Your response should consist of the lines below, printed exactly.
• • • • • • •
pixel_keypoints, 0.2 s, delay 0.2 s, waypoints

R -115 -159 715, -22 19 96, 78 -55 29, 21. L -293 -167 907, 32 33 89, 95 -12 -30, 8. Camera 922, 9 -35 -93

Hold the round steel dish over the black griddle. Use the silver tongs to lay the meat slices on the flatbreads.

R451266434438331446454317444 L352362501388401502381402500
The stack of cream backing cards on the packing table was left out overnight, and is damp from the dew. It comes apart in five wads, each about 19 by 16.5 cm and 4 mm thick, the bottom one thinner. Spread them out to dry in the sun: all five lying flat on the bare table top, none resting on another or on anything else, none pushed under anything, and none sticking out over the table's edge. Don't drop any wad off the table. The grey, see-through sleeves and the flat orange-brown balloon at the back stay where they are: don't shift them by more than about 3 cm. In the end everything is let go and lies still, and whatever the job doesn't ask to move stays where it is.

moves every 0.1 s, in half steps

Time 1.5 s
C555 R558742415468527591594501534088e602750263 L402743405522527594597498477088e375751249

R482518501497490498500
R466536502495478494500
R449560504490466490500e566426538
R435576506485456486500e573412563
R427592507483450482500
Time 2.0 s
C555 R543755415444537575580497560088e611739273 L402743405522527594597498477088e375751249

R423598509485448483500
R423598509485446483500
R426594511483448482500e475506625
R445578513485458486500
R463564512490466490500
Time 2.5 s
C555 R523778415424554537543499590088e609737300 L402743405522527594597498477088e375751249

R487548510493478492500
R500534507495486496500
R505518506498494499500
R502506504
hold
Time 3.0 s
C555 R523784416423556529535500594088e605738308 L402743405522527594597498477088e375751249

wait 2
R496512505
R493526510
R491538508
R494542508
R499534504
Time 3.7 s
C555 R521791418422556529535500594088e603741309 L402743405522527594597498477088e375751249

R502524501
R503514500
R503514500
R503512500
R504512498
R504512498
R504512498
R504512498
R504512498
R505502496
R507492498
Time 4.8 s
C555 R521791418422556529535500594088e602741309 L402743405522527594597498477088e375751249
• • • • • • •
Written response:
pixel_keypoints, 0.2 s, delay 0.2 s, waypoints

R -115 -159 715, -22 19 96, 78 -55 29, 21. L -293 -167 907, 32 33 89, 95 -12 -30, 8. Camera 922, 9 -35 -93

Hold the round steel dish over the black griddle. Use the silver tongs to lay the meat slices on the flatbreads.

R451266434438331446454317444 L352362501388401502381402500
The stack of cream backing cards on the packing table was left out overnight, and is damp from the dew. It comes apart in five wads, each about 19 by 16.5 cm and 4 mm thick, the bottom one thinner. Spread them out to dry in the sun: all five lying flat on the bare table top, none resting on another or on anything else, none pushed under anything, and none sticking out over the table's edge. Don't drop any wad off the table. The grey, see-through sleeves and the flat orange-brown balloon at the back stay where they are: don't shift them by more than about 3 cm. In the end everything is let go and lies still, and whatever the job doesn't ask to move stays where it is.

moves every 0.1 s, in half steps

Time 1.5 s
C555 R558742415468527591594501534088e602750263 L402743405522527594597498477088e375751249

R482518501497490498500
R466536502495478494500
R449560504490466490500e566426538
R435576506485456486500e573412563
R427592507483450482500
Time 2.0 s
C555 R543755415444537575580497560088e611739273 L402743405522527594597498477088e375751249

R423598509485448483500
R423598509485446483500
R426594511483448482500e475506625
R445578513485458486500
R463564512490466490500
Time 2.5 s
C555 R523778415424554537543499590088e609737300 L402743405522527594597498477088e375751249

R487548510493478492500
R500534507495486496500
R505518506498494499500
R502506504
hold
Time 3.0 s
C555 R523784416423556529535500594088e605738308 L402743405522527594597498477088e375751249

wait 2
R496512505
R493526510
R491538508
R494542508
R499534504
Time 3.7 s
C555 R521791418422556529535500594088e603741309 L402743405522527594597498477088e375751249

R502524501
R503514500
R503514500
R503512500
R504512498
R504512498
R504512498
R504512498
R504512498
R505502496
R507492498
Time 4.8 s
C555 R521791418422556529535500594088e602741309 L402743405522527594597498477088e375751249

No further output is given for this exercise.